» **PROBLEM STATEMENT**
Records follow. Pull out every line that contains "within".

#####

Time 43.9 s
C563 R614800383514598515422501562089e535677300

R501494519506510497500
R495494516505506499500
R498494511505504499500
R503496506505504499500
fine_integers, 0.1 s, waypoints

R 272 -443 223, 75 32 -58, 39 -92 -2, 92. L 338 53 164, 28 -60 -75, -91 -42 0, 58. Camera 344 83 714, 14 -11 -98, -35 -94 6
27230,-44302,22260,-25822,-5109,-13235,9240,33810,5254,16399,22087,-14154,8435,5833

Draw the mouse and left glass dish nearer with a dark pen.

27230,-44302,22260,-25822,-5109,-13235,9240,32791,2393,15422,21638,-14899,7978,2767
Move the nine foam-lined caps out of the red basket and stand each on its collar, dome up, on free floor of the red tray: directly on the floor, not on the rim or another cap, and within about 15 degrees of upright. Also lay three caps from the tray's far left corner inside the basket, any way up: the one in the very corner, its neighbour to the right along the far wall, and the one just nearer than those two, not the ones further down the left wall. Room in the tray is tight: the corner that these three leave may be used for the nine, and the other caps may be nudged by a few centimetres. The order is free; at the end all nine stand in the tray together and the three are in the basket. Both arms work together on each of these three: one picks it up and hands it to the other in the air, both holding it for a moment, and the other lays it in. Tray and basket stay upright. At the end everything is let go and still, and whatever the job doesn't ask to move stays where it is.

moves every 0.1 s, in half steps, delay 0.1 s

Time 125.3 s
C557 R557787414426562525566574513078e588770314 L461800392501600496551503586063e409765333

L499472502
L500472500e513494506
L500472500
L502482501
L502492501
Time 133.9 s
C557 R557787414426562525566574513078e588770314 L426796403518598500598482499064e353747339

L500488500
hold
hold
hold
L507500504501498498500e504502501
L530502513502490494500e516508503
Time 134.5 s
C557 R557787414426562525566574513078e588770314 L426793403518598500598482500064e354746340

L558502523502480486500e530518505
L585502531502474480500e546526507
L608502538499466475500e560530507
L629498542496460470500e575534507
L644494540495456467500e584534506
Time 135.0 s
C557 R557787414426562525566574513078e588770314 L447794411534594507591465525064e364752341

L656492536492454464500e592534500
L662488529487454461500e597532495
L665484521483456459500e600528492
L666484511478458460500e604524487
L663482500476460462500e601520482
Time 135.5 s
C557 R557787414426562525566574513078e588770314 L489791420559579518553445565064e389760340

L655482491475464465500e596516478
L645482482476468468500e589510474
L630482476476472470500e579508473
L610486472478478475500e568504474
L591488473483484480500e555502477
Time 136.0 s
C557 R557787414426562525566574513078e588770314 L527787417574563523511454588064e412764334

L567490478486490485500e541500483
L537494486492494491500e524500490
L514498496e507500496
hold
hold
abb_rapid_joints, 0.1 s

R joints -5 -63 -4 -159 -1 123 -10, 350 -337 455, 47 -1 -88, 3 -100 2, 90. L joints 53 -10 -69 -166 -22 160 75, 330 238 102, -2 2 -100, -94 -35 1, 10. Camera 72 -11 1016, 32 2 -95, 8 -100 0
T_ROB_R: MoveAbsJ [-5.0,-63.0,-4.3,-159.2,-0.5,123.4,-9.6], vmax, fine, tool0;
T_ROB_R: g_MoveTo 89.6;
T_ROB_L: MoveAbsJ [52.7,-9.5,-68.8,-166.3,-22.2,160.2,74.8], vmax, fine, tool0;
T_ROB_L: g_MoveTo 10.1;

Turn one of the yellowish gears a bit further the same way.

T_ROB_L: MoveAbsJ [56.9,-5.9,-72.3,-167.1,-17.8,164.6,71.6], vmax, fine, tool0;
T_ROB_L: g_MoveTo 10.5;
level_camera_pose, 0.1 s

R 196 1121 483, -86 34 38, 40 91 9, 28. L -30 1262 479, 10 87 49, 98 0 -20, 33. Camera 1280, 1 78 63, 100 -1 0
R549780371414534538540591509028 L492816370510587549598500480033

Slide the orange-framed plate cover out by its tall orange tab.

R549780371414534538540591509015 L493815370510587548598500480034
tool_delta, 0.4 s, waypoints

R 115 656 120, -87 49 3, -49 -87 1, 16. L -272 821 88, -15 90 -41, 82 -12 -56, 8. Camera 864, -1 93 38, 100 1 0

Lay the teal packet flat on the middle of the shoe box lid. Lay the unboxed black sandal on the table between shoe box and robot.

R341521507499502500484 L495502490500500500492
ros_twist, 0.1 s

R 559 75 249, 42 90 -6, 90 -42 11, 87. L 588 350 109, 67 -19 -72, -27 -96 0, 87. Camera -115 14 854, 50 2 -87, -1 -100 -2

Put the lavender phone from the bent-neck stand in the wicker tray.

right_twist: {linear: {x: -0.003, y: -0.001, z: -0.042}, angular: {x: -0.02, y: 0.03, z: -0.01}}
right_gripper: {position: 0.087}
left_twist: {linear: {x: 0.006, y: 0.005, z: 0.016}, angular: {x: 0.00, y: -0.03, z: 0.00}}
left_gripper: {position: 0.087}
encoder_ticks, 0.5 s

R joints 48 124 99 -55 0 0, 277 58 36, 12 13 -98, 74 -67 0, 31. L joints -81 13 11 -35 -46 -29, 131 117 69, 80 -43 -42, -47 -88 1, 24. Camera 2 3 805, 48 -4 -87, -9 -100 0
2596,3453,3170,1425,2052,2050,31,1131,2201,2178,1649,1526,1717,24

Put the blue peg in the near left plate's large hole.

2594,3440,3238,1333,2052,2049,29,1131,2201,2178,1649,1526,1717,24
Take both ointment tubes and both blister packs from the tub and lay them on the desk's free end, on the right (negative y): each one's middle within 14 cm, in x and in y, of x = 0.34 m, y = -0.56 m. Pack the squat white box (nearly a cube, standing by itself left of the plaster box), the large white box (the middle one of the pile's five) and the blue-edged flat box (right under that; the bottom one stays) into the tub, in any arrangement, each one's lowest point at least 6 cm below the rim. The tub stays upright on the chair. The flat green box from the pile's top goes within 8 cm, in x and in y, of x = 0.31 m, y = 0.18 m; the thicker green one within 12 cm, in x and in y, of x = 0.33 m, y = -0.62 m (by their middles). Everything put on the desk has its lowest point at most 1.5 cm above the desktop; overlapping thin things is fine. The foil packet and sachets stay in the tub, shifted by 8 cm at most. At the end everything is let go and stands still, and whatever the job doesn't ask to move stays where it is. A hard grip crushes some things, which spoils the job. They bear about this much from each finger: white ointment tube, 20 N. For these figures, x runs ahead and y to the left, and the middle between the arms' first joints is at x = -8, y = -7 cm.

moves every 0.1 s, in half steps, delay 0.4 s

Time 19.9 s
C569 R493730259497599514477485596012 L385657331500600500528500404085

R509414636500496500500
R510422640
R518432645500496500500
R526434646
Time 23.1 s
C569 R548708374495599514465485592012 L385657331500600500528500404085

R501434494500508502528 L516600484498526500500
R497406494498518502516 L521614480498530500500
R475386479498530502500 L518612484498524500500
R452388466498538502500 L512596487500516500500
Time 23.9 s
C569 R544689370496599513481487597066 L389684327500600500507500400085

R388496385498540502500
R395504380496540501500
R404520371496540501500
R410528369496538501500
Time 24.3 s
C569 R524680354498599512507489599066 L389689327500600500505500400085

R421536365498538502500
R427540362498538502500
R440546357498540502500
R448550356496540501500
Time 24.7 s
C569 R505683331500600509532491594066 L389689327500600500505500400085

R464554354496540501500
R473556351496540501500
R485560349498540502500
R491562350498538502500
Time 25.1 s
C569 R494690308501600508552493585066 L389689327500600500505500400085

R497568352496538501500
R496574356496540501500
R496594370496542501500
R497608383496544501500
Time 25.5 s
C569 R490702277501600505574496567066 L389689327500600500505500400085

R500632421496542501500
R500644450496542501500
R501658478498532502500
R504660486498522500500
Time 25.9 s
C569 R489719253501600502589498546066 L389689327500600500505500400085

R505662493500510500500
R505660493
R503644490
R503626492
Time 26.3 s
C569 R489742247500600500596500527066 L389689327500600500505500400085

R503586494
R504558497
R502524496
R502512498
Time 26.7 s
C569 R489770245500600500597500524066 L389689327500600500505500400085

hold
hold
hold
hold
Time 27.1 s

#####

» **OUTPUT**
Move the nine foam-lined caps out of the red basket and stand each on its collar, dome up, on free floor of the red tray: directly on the floor, not on the rim or another cap, and within about 15 degrees of upright. Also lay three caps from the tray's far left corner inside the basket, any way up: the one in the very corner, its neighbour to the right along the far wall, and the one just nearer than those two, not the ones further down the left wall. Room in the tray is tight: the corner that these three leave may be used for the nine, and the other caps may be nudged by a few centimetres. The order is free; at the end all nine stand in the tray together and the three are in the basket. Both arms work together on each of these three: one picks it up and hands it to the other in the air, both holding it for a moment, and the other lays it in. Tray and basket stay upright. At the end everything is let go and still, and whatever the job doesn't ask to move stays where it is.
Take both ointment tubes and both blister packs from the tub and lay them on the desk's free end, on the right (negative y): each one's middle within 14 cm, in x and in y, of x = 0.34 m, y = -0.56 m. Pack the squat white box (nearly a cube, standing by itself left of the plaster box), the large white box (the middle one of the pile's five) and the blue-edged flat box (right under that; the bottom one stays) into the tub, in any arrangement, each one's lowest point at least 6 cm below the rim. The tub stays upright on the chair. The flat green box from the pile's top goes within 8 cm, in x and in y, of x = 0.31 m, y = 0.18 m; the thicker green one within 12 cm, in x and in y, of x = 0.33 m, y = -0.62 m (by their middles). Everything put on the desk has its lowest point at most 1.5 cm above the desktop; overlapping thin things is fine. The foil packet and sachets stay in the tub, shifted by 8 cm at most. At the end everything is let go and stands still, and whatever the job doesn't ask to move stays where it is. A hard grip crushes some things, which spoils the job. They bear about this much from each finger: white ointment tube, 20 N. For these figures, x runs ahead and y to the left, and the middle between the arms' first joints is at x = -8, y = -7 cm.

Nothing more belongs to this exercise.